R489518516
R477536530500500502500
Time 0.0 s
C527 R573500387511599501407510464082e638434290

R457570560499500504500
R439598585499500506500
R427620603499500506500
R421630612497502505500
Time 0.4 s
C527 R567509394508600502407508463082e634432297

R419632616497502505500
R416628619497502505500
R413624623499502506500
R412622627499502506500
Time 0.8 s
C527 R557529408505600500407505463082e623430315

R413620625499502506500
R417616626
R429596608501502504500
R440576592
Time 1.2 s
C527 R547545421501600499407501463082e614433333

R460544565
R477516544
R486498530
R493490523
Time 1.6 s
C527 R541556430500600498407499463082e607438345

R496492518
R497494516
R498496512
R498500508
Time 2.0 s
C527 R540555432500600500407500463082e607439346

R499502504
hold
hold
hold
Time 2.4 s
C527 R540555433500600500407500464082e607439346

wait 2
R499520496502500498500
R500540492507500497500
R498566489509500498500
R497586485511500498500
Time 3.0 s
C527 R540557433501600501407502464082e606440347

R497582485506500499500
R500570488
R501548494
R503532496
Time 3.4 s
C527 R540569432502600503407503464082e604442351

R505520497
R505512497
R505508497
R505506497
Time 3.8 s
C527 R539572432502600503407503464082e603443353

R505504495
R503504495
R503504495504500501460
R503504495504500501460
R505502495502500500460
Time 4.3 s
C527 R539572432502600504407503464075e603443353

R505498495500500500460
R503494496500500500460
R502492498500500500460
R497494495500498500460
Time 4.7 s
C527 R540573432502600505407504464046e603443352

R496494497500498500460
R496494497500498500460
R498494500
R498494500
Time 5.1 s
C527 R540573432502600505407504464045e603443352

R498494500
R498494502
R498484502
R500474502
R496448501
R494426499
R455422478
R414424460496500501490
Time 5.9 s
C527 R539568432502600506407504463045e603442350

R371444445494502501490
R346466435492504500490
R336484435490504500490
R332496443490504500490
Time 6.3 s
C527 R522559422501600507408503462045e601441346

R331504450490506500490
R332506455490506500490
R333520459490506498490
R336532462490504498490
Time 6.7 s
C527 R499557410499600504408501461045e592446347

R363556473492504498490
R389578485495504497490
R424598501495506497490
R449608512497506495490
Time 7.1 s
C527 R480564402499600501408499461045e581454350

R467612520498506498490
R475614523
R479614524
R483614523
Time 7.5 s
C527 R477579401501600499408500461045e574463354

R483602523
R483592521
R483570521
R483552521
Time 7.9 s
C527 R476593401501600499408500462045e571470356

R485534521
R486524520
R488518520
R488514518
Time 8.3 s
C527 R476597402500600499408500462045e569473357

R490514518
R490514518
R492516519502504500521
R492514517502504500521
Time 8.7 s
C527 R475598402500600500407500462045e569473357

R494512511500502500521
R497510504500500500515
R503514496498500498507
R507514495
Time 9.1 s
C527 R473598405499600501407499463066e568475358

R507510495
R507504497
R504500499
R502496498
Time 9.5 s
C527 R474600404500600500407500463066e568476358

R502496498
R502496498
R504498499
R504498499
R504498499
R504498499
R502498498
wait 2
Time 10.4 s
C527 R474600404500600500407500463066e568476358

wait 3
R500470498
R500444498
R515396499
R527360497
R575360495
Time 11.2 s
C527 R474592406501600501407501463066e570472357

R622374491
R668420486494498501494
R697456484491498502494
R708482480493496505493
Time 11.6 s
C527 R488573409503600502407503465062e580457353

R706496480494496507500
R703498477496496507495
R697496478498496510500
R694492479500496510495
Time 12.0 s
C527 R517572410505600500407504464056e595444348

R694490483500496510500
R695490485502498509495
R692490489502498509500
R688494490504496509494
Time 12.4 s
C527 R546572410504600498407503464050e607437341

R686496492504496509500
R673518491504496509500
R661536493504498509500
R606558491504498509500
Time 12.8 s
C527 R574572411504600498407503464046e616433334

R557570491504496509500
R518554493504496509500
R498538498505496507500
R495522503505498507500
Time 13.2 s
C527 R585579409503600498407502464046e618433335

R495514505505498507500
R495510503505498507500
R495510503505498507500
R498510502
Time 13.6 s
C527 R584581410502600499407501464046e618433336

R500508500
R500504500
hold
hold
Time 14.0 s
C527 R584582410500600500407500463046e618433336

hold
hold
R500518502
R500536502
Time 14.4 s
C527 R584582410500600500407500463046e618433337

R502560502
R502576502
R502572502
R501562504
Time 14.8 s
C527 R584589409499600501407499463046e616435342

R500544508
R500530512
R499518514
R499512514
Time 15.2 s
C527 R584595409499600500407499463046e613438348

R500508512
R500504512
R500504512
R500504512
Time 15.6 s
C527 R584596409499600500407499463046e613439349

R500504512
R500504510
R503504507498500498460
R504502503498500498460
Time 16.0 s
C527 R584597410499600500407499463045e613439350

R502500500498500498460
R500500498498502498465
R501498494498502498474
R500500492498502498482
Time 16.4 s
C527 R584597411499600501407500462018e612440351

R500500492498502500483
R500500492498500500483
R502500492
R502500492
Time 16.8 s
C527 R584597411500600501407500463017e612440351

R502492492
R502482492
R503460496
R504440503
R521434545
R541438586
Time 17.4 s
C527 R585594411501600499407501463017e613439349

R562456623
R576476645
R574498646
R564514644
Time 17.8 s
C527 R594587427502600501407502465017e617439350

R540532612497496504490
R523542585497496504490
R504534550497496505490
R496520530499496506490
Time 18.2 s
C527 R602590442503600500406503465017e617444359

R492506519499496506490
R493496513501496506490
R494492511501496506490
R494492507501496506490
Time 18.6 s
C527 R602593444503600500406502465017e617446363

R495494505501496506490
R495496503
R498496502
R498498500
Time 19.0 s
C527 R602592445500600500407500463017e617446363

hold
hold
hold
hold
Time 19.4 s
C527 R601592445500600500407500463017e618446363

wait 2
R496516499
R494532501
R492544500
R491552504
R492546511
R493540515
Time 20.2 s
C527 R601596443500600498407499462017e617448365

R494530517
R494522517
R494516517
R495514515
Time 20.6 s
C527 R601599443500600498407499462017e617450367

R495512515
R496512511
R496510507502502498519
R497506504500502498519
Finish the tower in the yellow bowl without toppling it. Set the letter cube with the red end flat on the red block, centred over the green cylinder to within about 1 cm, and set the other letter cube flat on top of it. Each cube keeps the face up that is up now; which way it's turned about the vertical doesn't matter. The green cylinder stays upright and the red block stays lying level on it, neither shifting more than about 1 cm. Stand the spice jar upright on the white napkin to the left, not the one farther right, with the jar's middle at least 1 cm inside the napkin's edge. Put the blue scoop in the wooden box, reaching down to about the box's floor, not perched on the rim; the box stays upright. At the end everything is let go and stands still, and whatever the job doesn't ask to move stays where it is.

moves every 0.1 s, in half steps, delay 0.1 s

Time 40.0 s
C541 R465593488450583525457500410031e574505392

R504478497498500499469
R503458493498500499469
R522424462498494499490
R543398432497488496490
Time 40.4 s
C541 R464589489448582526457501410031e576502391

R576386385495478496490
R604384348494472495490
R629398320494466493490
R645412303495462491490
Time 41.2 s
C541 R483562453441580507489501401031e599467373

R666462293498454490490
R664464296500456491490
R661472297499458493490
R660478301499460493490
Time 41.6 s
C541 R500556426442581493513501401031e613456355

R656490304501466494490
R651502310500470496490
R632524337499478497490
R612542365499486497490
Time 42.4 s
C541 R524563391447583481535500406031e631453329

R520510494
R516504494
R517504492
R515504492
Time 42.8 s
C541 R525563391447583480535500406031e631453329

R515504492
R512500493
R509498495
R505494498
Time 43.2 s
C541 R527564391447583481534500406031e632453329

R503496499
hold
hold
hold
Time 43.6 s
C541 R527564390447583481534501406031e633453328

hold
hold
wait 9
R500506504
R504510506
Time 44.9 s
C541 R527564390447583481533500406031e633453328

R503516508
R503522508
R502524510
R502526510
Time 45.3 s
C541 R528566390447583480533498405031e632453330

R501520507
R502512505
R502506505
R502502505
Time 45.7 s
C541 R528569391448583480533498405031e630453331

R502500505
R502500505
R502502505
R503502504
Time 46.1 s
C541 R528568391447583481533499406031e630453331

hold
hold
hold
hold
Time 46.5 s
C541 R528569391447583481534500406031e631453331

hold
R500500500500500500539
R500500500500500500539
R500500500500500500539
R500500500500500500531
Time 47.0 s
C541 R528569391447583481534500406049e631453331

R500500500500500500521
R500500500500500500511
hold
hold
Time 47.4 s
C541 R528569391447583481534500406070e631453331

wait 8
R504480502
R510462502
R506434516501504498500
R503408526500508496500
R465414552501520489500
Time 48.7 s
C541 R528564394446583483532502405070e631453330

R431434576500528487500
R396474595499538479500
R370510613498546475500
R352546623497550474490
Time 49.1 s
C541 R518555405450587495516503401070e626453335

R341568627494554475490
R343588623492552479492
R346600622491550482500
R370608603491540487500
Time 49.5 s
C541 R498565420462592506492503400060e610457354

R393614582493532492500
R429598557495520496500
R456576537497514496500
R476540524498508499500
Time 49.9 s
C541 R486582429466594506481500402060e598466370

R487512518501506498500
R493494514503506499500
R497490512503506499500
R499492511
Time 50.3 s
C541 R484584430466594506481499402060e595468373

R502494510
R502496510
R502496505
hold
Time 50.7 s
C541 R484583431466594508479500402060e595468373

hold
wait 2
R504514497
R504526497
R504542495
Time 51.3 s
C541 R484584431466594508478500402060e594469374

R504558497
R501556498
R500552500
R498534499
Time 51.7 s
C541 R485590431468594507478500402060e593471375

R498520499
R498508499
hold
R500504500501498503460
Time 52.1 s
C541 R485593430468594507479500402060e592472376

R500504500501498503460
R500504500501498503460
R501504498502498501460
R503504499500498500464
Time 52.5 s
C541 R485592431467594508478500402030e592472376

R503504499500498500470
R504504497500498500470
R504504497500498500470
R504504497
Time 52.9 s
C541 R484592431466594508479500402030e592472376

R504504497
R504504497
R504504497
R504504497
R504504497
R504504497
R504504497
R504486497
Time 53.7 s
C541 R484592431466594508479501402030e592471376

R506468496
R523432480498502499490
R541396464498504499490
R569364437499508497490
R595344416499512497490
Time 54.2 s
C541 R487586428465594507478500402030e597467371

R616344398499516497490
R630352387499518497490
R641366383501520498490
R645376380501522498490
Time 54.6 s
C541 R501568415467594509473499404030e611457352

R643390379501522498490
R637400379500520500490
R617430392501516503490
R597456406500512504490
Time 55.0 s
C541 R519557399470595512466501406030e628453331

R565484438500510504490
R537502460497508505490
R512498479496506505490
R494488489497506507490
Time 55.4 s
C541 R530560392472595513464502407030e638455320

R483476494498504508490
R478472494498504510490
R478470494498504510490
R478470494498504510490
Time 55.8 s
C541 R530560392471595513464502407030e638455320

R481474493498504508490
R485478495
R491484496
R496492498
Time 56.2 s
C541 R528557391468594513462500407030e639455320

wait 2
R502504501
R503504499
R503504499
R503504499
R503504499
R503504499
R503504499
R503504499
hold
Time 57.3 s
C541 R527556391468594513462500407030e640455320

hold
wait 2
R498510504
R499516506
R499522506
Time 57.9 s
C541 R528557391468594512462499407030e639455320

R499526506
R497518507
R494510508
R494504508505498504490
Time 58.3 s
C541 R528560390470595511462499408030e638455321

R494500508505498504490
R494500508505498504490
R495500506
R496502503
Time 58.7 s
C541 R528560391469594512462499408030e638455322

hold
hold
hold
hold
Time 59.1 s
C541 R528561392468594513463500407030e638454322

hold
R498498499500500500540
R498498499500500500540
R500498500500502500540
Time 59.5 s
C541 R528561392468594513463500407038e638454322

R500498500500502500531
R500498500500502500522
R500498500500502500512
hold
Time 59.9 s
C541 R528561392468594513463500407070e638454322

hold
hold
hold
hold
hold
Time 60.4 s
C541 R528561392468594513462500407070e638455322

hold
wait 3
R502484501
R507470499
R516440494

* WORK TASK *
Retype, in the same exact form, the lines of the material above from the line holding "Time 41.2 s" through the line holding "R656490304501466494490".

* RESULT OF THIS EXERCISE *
Time 41.2 s
C541 R483562453441580507489501401031e599467373

R666462293498454490490
R664464296500456491490
R661472297499458493490
R660478301499460493490
Time 41.6 s
C541 R500556426442581493513501401031e613456355

R656490304501466494490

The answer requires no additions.